I ate tacos from Taquitos West Ave with my dad, my siblings, and my nieces. My mom had to work. Afterward, we spent time together at my apartment. with my dad, my siblings, and my nieces.

It wasn’t some extravagant finale. There were no fireworks, no luxury trip, no cinematic ending. But there was love, laughter, family, and decluttering.

And maybe most importantly, there was growth.

I had a tiny piece of birthday cake because while I wanted to honor my birthday, I also didn’t want to get dumping syndrome or sabotage the hard work I’ve put into changing my life.

Ultimately, that tiny piece of cake might represent my growth more than some giant once-in-a-lifetime event ever could. Because for the first time in a very long time, I celebrated myself without abandoning myself in the process.

What Comes Next

So no, I didn’t finish my 40 Before 40 list. But I have spent this past year changing my life one day at a time. And I think that counts for something much bigger.

I do plan on making a 50 Before 50 list. This time, I’ll have nearly a decade instead of feeling like I’m racing against the clock. But I’m also not rushing into it.

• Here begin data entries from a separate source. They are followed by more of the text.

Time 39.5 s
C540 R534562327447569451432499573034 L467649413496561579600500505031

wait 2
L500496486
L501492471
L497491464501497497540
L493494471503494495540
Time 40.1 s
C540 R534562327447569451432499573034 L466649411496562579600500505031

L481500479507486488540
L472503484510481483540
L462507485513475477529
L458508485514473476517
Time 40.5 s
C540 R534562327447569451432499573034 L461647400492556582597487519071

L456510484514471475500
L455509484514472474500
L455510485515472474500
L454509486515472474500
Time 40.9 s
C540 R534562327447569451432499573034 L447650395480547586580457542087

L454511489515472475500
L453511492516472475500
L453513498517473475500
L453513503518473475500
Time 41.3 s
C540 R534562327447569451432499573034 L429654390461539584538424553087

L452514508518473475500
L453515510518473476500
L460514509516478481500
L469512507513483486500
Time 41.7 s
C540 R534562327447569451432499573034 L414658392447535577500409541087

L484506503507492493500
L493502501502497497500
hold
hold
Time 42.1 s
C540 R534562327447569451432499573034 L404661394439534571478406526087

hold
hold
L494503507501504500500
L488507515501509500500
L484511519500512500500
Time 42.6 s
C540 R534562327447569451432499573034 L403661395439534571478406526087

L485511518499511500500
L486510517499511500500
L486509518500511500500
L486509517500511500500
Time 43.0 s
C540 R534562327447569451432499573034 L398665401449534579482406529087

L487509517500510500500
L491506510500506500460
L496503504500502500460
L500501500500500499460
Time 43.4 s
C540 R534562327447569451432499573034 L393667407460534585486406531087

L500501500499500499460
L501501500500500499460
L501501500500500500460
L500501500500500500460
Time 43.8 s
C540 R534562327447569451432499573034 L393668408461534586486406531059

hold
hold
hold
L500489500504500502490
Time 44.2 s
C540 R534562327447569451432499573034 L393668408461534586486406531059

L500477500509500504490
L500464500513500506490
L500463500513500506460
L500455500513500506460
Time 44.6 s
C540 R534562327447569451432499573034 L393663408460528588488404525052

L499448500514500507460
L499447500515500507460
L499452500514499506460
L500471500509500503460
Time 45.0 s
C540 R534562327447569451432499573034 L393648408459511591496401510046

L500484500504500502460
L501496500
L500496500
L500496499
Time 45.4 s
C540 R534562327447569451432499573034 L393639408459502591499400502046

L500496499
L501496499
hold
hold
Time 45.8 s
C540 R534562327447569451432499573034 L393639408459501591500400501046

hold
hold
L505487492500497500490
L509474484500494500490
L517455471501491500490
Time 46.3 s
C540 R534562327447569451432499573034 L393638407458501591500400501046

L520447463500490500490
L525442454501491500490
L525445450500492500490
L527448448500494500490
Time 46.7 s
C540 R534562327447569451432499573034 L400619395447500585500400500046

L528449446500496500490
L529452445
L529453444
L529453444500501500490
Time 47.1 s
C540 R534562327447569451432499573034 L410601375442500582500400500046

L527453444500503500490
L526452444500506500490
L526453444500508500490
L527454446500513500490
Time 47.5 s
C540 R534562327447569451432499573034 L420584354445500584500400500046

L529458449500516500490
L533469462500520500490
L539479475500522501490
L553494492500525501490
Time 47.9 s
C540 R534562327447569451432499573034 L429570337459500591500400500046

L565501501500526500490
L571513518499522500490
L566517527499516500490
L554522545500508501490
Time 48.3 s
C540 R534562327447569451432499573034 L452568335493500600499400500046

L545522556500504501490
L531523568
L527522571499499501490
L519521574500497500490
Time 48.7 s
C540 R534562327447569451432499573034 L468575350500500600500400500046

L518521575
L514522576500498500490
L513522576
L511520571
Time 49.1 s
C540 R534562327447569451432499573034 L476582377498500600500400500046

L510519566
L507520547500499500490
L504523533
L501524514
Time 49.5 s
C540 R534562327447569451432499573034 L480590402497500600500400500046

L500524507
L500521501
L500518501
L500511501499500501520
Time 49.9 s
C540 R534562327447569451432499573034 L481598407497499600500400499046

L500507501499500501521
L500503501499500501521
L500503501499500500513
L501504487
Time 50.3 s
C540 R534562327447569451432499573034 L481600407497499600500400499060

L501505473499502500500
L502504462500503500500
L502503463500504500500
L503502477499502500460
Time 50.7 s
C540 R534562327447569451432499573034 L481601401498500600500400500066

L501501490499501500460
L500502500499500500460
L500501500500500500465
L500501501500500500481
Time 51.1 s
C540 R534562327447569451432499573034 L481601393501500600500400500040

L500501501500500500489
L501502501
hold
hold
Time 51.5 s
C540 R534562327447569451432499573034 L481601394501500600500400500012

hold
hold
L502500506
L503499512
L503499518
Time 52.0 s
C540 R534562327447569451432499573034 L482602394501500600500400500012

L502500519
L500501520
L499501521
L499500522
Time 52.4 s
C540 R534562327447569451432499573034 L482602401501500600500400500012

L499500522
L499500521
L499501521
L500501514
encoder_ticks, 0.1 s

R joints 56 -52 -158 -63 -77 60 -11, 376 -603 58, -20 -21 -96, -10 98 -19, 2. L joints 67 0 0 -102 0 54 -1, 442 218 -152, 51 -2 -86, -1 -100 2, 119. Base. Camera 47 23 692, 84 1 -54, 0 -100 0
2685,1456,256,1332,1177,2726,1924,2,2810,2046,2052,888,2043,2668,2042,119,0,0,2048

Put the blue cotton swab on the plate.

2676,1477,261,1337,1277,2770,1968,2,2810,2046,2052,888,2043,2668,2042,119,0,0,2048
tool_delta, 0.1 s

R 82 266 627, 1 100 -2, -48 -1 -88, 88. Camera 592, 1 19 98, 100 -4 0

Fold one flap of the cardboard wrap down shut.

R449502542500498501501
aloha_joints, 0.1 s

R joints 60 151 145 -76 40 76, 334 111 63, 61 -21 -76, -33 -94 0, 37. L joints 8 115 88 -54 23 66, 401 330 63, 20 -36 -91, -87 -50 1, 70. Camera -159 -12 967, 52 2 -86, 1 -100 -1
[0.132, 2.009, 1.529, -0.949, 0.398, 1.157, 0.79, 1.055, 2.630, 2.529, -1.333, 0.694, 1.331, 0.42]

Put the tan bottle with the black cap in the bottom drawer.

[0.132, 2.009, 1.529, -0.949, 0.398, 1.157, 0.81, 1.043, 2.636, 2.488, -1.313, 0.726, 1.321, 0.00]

If you want to know why I started this list in the first place, that story is here.

One thing this chapter has taught me is that rushing does not always lead to positive results. Sometimes growth needs time and healing needs patience. Becoming the person you’re meant to be often happens slowly, quietly, and in ways that don’t always photograph well.

In fact, some of the best things that have happened to me were never on the original list at all.

I don’t want my life to feel like a constant emergency anymore. I want to experience it, evolve with it, and leave room for the version of me that doesn’t exist yet.

I used to believe success had to look dramatic to count. Now I think peace, growth, health, presence, and being honest with yourself might be the bigger victory.

So I’m curious:

What’s something in your life that didn’t turn out the way you planned… but still became meaningful anyway?